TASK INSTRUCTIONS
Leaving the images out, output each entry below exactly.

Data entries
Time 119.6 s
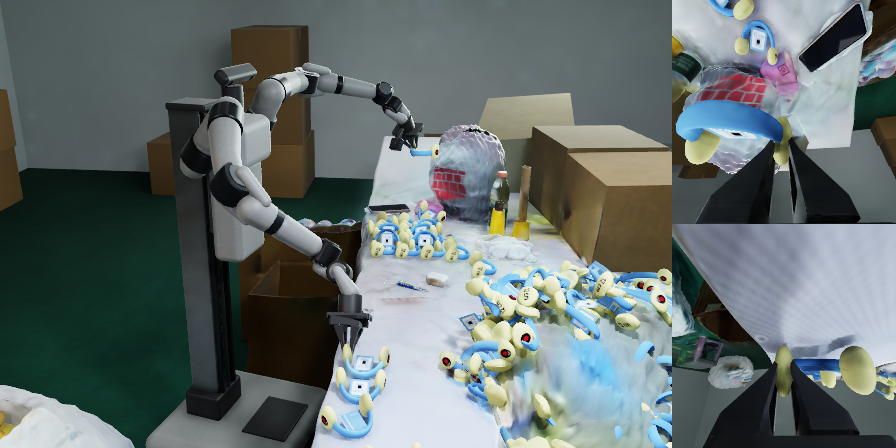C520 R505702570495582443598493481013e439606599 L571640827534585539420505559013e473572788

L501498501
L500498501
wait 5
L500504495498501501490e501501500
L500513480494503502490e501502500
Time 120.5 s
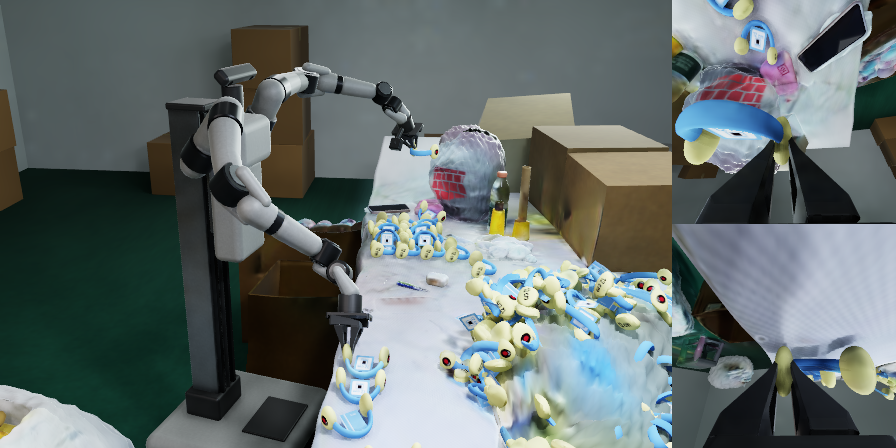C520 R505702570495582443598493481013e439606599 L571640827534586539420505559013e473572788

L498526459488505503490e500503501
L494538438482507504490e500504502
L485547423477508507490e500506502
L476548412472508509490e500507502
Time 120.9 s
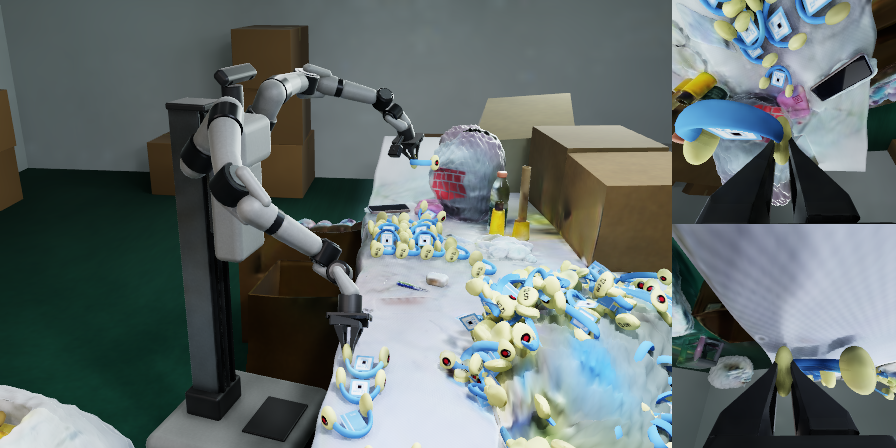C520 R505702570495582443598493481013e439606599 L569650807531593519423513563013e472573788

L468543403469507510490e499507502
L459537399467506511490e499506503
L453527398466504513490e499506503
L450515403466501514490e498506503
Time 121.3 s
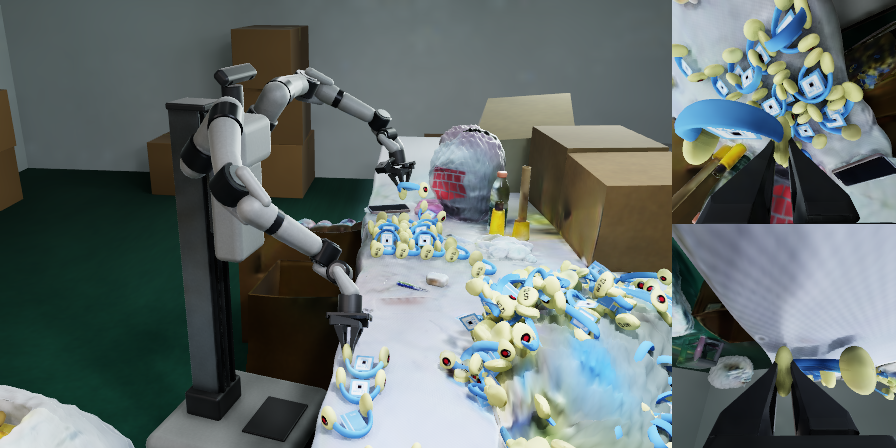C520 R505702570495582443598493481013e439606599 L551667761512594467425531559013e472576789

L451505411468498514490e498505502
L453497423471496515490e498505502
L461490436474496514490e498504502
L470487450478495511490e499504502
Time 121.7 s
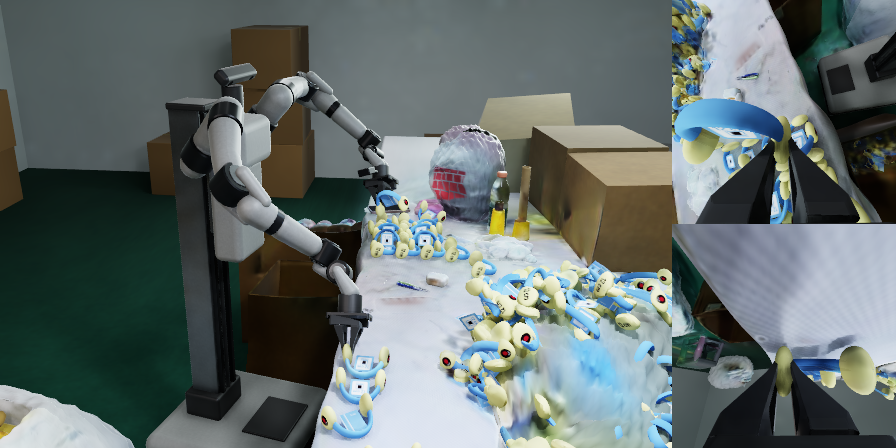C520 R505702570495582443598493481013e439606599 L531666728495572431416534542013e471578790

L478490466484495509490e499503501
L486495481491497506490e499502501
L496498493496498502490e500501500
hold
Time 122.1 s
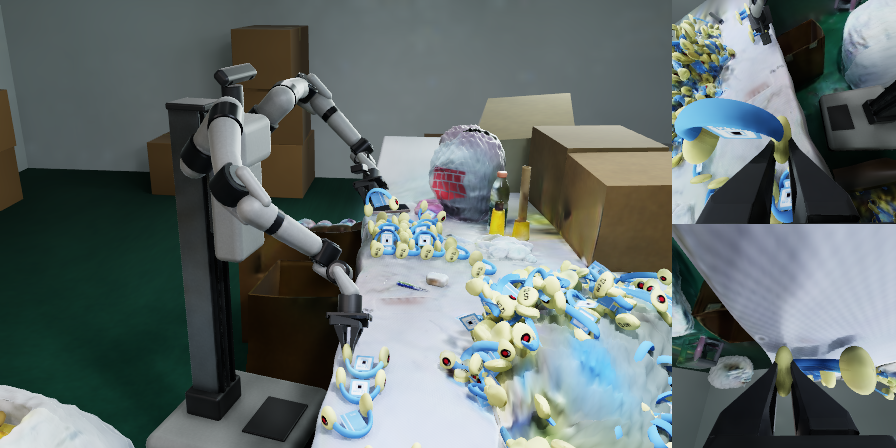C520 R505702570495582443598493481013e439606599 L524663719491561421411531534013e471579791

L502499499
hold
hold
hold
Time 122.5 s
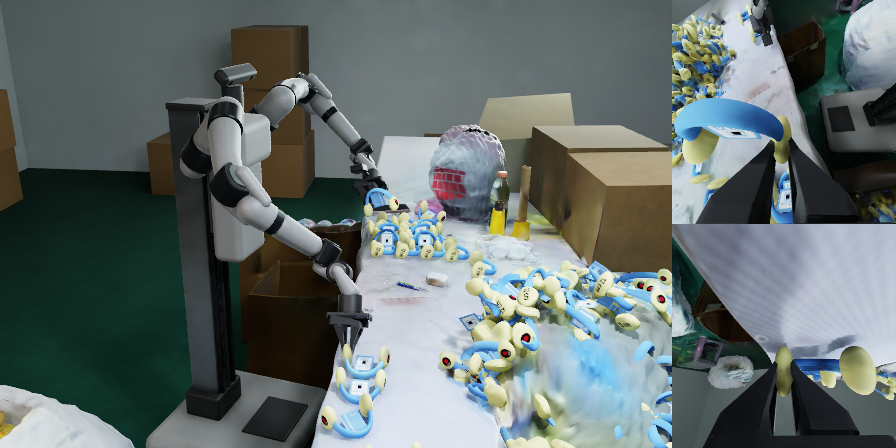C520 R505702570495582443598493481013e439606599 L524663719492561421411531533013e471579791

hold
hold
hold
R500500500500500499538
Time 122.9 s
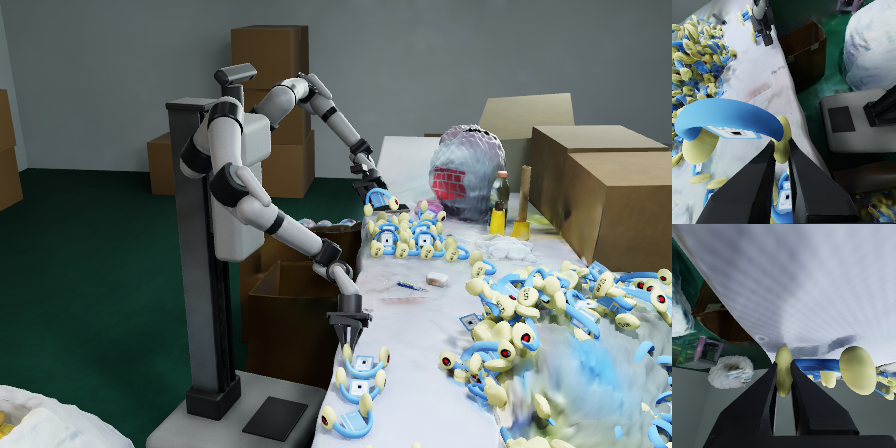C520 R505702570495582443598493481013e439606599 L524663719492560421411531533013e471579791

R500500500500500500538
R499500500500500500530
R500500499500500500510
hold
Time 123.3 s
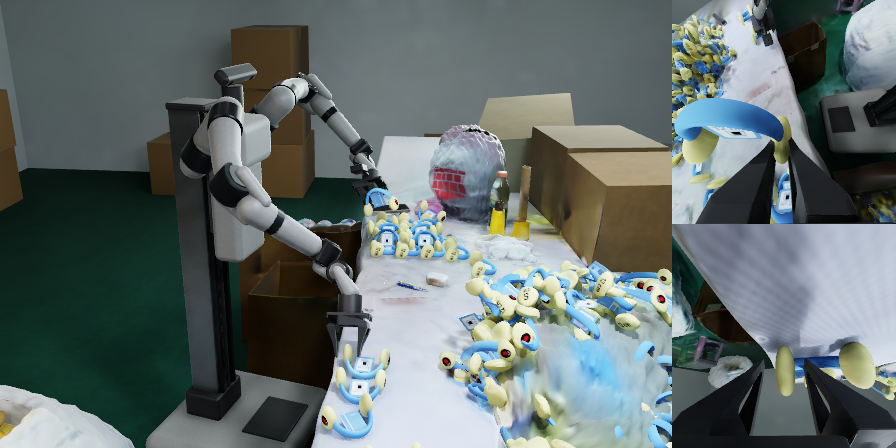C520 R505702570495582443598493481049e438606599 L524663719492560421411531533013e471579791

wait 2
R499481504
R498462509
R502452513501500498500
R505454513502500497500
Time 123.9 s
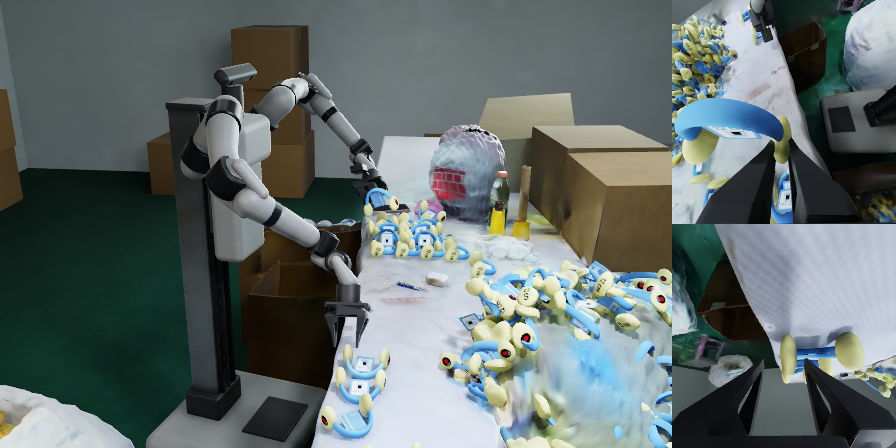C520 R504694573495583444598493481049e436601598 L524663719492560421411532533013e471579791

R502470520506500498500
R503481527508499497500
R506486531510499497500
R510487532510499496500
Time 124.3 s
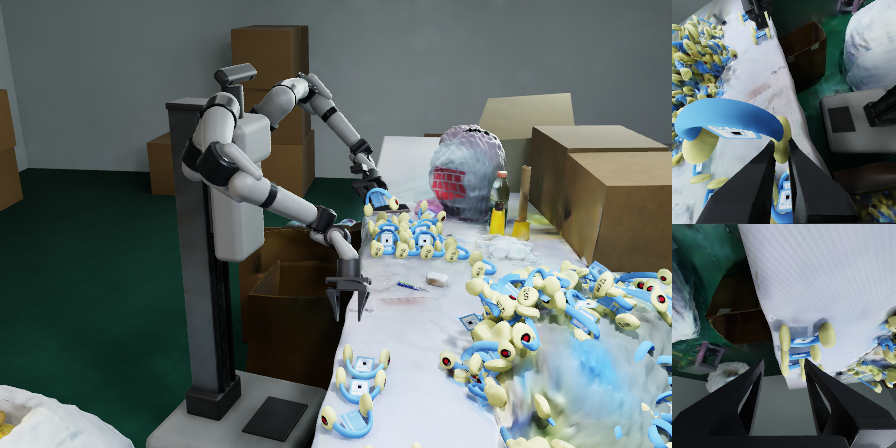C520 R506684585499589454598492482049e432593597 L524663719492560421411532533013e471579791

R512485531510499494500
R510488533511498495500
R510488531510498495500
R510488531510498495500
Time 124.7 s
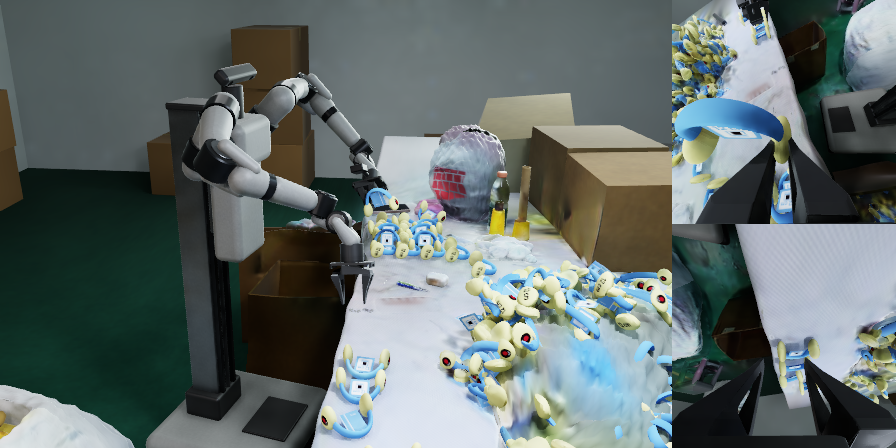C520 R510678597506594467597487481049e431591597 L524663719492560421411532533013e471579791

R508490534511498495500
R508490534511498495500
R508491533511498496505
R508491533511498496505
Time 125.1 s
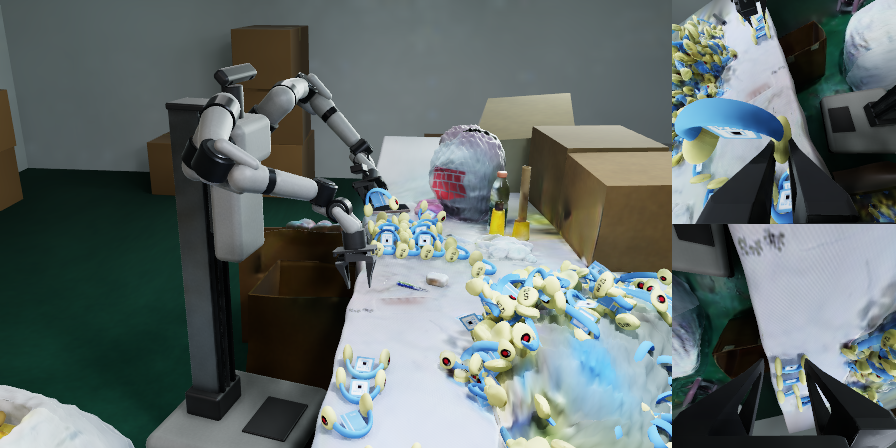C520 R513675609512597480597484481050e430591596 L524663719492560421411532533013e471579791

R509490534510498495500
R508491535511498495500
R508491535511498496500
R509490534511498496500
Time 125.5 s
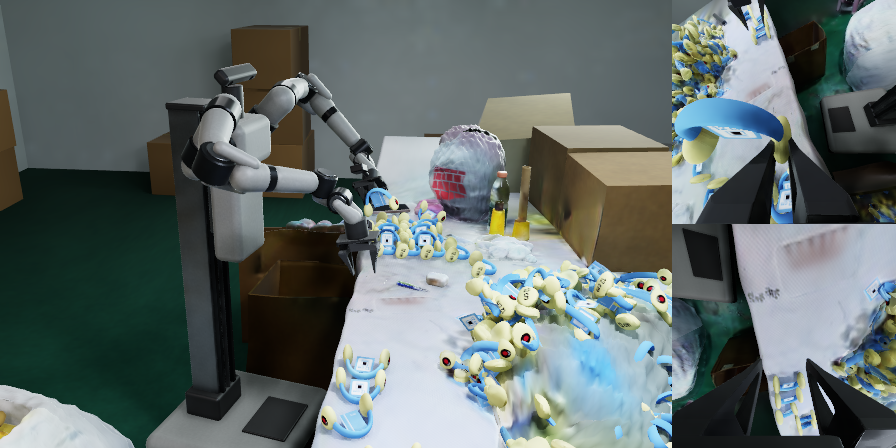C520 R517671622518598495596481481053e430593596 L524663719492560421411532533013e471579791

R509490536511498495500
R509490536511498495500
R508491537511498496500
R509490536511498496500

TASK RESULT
Time 119.6 s
C520 R505702570495582443598493481013e439606599 L571640827534585539420505559013e473572788

L501498501
L500498501
wait 5
L500504495498501501490e501501500
L500513480494503502490e501502500
Time 120.5 s
C520 R505702570495582443598493481013e439606599 L571640827534586539420505559013e473572788

L498526459488505503490e500503501
L494538438482507504490e500504502
L485547423477508507490e500506502
L476548412472508509490e500507502
Time 120.9 s
C520 R505702570495582443598493481013e439606599 L569650807531593519423513563013e472573788

L468543403469507510490e499507502
L459537399467506511490e499506503
L453527398466504513490e499506503
L450515403466501514490e498506503
Time 121.3 s
C520 R505702570495582443598493481013e439606599 L551667761512594467425531559013e472576789

L451505411468498514490e498505502
L453497423471496515490e498505502
L461490436474496514490e498504502
L470487450478495511490e499504502
Time 121.7 s
C520 R505702570495582443598493481013e439606599 L531666728495572431416534542013e471578790

L478490466484495509490e499503501
L486495481491497506490e499502501
L496498493496498502490e500501500
hold
Time 122.1 s
C520 R505702570495582443598493481013e439606599 L524663719491561421411531534013e471579791

L502499499
hold
hold
hold
Time 122.5 s
C520 R505702570495582443598493481013e439606599 L524663719492561421411531533013e471579791

hold
hold
hold
R500500500500500499538
Time 122.9 s
C520 R505702570495582443598493481013e439606599 L524663719492560421411531533013e471579791

R500500500500500500538
R499500500500500500530
R500500499500500500510
hold
Time 123.3 s
C520 R505702570495582443598493481049e438606599 L524663719492560421411531533013e471579791

wait 2
R499481504
R498462509
R502452513501500498500
R505454513502500497500
Time 123.9 s
C520 R504694573495583444598493481049e436601598 L524663719492560421411532533013e471579791

R502470520506500498500
R503481527508499497500
R506486531510499497500
R510487532510499496500
Time 124.3 s
C520 R506684585499589454598492482049e432593597 L524663719492560421411532533013e471579791

R512485531510499494500
R510488533511498495500
R510488531510498495500
R510488531510498495500
Time 124.7 s
C520 R510678597506594467597487481049e431591597 L524663719492560421411532533013e471579791

R508490534511498495500
R508490534511498495500
R508491533511498496505
R508491533511498496505
Time 125.1 s
C520 R513675609512597480597484481050e430591596 L524663719492560421411532533013e471579791

R509490534510498495500
R508491535511498495500
R508491535511498496500
R509490534511498496500
Time 125.5 s
C520 R517671622518598495596481481053e430593596 L524663719492560421411532533013e471579791

R509490536511498495500
R509490536511498495500
R508491537511498496500
R509490536511498496500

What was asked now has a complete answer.